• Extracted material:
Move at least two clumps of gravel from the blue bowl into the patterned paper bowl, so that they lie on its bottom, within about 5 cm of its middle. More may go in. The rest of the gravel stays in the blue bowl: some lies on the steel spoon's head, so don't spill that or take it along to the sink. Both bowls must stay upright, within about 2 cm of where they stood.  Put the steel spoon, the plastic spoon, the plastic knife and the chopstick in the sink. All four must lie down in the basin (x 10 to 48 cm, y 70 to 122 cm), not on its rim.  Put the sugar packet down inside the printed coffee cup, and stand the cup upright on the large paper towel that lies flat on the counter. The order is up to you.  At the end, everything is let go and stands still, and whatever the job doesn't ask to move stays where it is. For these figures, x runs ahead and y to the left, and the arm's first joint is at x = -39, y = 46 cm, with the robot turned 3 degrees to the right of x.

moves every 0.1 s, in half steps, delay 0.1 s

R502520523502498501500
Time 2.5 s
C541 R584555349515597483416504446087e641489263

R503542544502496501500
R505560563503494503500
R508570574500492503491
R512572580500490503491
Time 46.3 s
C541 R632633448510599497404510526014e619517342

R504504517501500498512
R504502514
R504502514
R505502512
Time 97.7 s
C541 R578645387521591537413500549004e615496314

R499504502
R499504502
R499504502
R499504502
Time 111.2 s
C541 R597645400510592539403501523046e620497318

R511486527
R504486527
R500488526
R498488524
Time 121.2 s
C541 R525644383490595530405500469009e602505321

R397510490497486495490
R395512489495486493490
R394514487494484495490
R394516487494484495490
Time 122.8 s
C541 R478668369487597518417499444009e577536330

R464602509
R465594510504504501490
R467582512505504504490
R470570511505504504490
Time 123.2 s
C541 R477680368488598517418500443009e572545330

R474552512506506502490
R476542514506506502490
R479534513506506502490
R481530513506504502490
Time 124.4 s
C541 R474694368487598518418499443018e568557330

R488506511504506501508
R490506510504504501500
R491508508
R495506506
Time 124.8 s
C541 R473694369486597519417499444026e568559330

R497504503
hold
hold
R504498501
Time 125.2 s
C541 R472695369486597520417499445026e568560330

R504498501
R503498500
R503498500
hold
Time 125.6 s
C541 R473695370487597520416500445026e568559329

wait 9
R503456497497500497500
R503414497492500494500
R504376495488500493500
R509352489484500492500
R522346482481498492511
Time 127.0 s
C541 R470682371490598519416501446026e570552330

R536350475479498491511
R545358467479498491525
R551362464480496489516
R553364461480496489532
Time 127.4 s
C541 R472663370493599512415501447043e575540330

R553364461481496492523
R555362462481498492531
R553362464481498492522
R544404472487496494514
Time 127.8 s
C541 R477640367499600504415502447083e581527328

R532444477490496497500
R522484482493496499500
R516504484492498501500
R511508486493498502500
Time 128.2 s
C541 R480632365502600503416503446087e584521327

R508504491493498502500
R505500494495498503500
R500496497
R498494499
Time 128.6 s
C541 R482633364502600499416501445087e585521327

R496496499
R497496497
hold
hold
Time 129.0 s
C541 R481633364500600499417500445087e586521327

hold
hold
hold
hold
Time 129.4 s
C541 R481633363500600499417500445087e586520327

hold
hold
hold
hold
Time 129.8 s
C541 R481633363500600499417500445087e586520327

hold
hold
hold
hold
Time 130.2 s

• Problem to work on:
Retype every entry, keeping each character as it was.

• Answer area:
Move at least two clumps of gravel from the blue bowl into the patterned paper bowl, so that they lie on its bottom, within about 5 cm of its middle. More may go in. The rest of the gravel stays in the blue bowl: some lies on the steel spoon's head, so don't spill that or take it along to the sink. Both bowls must stay upright, within about 2 cm of where they stood.  Put the steel spoon, the plastic spoon, the plastic knife and the chopstick in the sink. All four must lie down in the basin (x 10 to 48 cm, y 70 to 122 cm), not on its rim.  Put the sugar packet down inside the printed coffee cup, and stand the cup upright on the large paper towel that lies flat on the counter. The order is up to you.  At the end, everything is let go and stands still, and whatever the job doesn't ask to move stays where it is. For these figures, x runs ahead and y to the left, and the arm's first joint is at x = -39, y = 46 cm, with the robot turned 3 degrees to the right of x.

moves every 0.1 s, in half steps, delay 0.1 s

R502520523502498501500
Time 2.5 s
C541 R584555349515597483416504446087e641489263

R503542544502496501500
R505560563503494503500
R508570574500492503491
R512572580500490503491
Time 46.3 s
C541 R632633448510599497404510526014e619517342

R504504517501500498512
R504502514
R504502514
R505502512
Time 97.7 s
C541 R578645387521591537413500549004e615496314

R499504502
R499504502
R499504502
R499504502
Time 111.2 s
C541 R597645400510592539403501523046e620497318

R511486527
R504486527
R500488526
R498488524
Time 121.2 s
C541 R525644383490595530405500469009e602505321

R397510490497486495490
R395512489495486493490
R394514487494484495490
R394516487494484495490
Time 122.8 s
C541 R478668369487597518417499444009e577536330

R464602509
R465594510504504501490
R467582512505504504490
R470570511505504504490
Time 123.2 s
C541 R477680368488598517418500443009e572545330

R474552512506506502490
R476542514506506502490
R479534513506506502490
R481530513506504502490
Time 124.4 s
C541 R474694368487598518418499443018e568557330

R488506511504506501508
R490506510504504501500
R491508508
R495506506
Time 124.8 s
C541 R473694369486597519417499444026e568559330

R497504503
hold
hold
R504498501
Time 125.2 s
C541 R472695369486597520417499445026e568560330

R504498501
R503498500
R503498500
hold
Time 125.6 s
C541 R473695370487597520416500445026e568559329

wait 9
R503456497497500497500
R503414497492500494500
R504376495488500493500
R509352489484500492500
R522346482481498492511
Time 127.0 s
C541 R470682371490598519416501446026e570552330

R536350475479498491511
R545358467479498491525
R551362464480496489516
R553364461480496489532
Time 127.4 s
C541 R472663370493599512415501447043e575540330

R553364461481496492523
R555362462481498492531
R553362464481498492522
R544404472487496494514
Time 127.8 s
C541 R477640367499600504415502447083e581527328

R532444477490496497500
R522484482493496499500
R516504484492498501500
R511508486493498502500
Time 128.2 s
C541 R480632365502600503416503446087e584521327

R508504491493498502500
R505500494495498503500
R500496497
R498494499
Time 128.6 s
C541 R482633364502600499416501445087e585521327

R496496499
R497496497
hold
hold
Time 129.0 s
C541 R481633364500600499417500445087e586521327

hold
hold
hold
hold
Time 129.4 s
C541 R481633363500600499417500445087e586520327

hold
hold
hold
hold
Time 129.8 s
C541 R481633363500600499417500445087e586520327

hold
hold
hold
hold
Time 130.2 s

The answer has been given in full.